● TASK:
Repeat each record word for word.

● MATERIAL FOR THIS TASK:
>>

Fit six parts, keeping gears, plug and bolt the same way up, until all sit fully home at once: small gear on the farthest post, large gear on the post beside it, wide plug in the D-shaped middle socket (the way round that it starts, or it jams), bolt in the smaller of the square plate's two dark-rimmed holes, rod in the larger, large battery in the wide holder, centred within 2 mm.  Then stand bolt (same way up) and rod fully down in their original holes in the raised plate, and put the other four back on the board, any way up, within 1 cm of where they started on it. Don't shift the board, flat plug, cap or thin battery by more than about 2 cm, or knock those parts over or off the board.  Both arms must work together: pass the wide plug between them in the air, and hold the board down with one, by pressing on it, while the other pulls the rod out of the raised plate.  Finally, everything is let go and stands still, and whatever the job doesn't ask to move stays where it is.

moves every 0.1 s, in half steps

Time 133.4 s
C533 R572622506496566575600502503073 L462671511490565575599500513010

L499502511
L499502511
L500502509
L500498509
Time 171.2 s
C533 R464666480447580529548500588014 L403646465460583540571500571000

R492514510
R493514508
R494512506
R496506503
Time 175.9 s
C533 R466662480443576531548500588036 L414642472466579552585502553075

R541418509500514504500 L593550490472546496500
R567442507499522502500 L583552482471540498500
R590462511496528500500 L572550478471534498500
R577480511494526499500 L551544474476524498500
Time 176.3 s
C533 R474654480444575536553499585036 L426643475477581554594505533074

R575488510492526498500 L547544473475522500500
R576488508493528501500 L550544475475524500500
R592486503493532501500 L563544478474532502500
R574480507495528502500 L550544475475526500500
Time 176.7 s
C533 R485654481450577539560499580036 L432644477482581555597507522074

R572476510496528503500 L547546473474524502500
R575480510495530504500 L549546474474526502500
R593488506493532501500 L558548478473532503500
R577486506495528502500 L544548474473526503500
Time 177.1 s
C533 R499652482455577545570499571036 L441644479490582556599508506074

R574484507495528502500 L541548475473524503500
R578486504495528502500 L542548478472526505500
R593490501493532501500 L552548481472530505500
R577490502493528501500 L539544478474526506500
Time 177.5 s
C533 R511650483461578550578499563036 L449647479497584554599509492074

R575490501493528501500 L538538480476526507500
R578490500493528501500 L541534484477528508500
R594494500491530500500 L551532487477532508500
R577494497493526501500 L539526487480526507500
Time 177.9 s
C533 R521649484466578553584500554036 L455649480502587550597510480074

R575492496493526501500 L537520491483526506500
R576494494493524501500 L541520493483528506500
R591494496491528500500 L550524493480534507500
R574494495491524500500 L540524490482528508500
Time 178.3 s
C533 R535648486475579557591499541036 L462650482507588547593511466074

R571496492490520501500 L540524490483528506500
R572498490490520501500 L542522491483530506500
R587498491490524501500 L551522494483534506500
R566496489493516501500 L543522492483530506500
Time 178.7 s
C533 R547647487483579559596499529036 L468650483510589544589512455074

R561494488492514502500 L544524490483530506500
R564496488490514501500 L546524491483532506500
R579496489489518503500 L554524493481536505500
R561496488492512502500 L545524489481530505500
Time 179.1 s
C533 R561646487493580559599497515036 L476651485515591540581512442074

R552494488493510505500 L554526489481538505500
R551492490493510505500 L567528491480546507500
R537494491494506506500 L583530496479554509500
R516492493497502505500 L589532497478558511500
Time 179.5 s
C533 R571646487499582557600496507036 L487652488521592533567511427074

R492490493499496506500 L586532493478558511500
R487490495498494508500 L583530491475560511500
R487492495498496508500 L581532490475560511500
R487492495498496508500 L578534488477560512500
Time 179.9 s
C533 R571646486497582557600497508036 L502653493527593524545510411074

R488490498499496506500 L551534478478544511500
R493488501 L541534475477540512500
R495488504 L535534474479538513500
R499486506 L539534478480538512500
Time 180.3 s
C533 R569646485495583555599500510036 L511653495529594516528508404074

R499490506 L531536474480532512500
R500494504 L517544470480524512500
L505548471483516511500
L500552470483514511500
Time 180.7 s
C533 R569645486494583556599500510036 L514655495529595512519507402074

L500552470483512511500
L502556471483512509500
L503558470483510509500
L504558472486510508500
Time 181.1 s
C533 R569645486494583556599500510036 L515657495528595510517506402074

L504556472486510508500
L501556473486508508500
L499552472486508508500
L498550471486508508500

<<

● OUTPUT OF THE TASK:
Fit six parts, keeping gears, plug and bolt the same way up, until all sit fully home at once: small gear on the farthest post, large gear on the post beside it, wide plug in the D-shaped middle socket (the way round that it starts, or it jams), bolt in the smaller of the square plate's two dark-rimmed holes, rod in the larger, large battery in the wide holder, centred within 2 mm.  Then stand bolt (same way up) and rod fully down in their original holes in the raised plate, and put the other four back on the board, any way up, within 1 cm of where they started on it. Don't shift the board, flat plug, cap or thin battery by more than about 2 cm, or knock those parts over or off the board.  Both arms must work together: pass the wide plug between them in the air, and hold the board down with one, by pressing on it, while the other pulls the rod out of the raised plate.  Finally, everything is let go and stands still, and whatever the job doesn't ask to move stays where it is.

moves every 0.1 s, in half steps

Time 133.4 s
C533 R572622506496566575600502503073 L462671511490565575599500513010

L499502511
L499502511
L500502509
L500498509
Time 171.2 s
C533 R464666480447580529548500588014 L403646465460583540571500571000

R492514510
R493514508
R494512506
R496506503
Time 175.9 s
C533 R466662480443576531548500588036 L414642472466579552585502553075

R541418509500514504500 L593550490472546496500
R567442507499522502500 L583552482471540498500
R590462511496528500500 L572550478471534498500
R577480511494526499500 L551544474476524498500
Time 176.3 s
C533 R474654480444575536553499585036 L426643475477581554594505533074

R575488510492526498500 L547544473475522500500
R576488508493528501500 L550544475475524500500
R592486503493532501500 L563544478474532502500
R574480507495528502500 L550544475475526500500
Time 176.7 s
C533 R485654481450577539560499580036 L432644477482581555597507522074

R572476510496528503500 L547546473474524502500
R575480510495530504500 L549546474474526502500
R593488506493532501500 L558548478473532503500
R577486506495528502500 L544548474473526503500
Time 177.1 s
C533 R499652482455577545570499571036 L441644479490582556599508506074

R574484507495528502500 L541548475473524503500
R578486504495528502500 L542548478472526505500
R593490501493532501500 L552548481472530505500
R577490502493528501500 L539544478474526506500
Time 177.5 s
C533 R511650483461578550578499563036 L449647479497584554599509492074

R575490501493528501500 L538538480476526507500
R578490500493528501500 L541534484477528508500
R594494500491530500500 L551532487477532508500
R577494497493526501500 L539526487480526507500
Time 177.9 s
C533 R521649484466578553584500554036 L455649480502587550597510480074

R575492496493526501500 L537520491483526506500
R576494494493524501500 L541520493483528506500
R591494496491528500500 L550524493480534507500
R574494495491524500500 L540524490482528508500
Time 178.3 s
C533 R535648486475579557591499541036 L462650482507588547593511466074

R571496492490520501500 L540524490483528506500
R572498490490520501500 L542522491483530506500
R587498491490524501500 L551522494483534506500
R566496489493516501500 L543522492483530506500
Time 178.7 s
C533 R547647487483579559596499529036 L468650483510589544589512455074

R561494488492514502500 L544524490483530506500
R564496488490514501500 L546524491483532506500
R579496489489518503500 L554524493481536505500
R561496488492512502500 L545524489481530505500
Time 179.1 s
C533 R561646487493580559599497515036 L476651485515591540581512442074

R552494488493510505500 L554526489481538505500
R551492490493510505500 L567528491480546507500
R537494491494506506500 L583530496479554509500
R516492493497502505500 L589532497478558511500
Time 179.5 s
C533 R571646487499582557600496507036 L487652488521592533567511427074

R492490493499496506500 L586532493478558511500
R487490495498494508500 L583530491475560511500
R487492495498496508500 L581532490475560511500
R487492495498496508500 L578534488477560512500
Time 179.9 s
C533 R571646486497582557600497508036 L502653493527593524545510411074

R488490498499496506500 L551534478478544511500
R493488501 L541534475477540512500
R495488504 L535534474479538513500
R499486506 L539534478480538512500
Time 180.3 s
C533 R569646485495583555599500510036 L511653495529594516528508404074

R499490506 L531536474480532512500
R500494504 L517544470480524512500
L505548471483516511500
L500552470483514511500
Time 180.7 s
C533 R569645486494583556599500510036 L514655495529595512519507402074

L500552470483512511500
L502556471483512509500
L503558470483510509500
L504558472486510508500
Time 181.1 s
C533 R569645486494583556599500510036 L515657495528595510517506402074

L504556472486510508500
L501556473486508508500
L499552472486508508500
L498550471486508508500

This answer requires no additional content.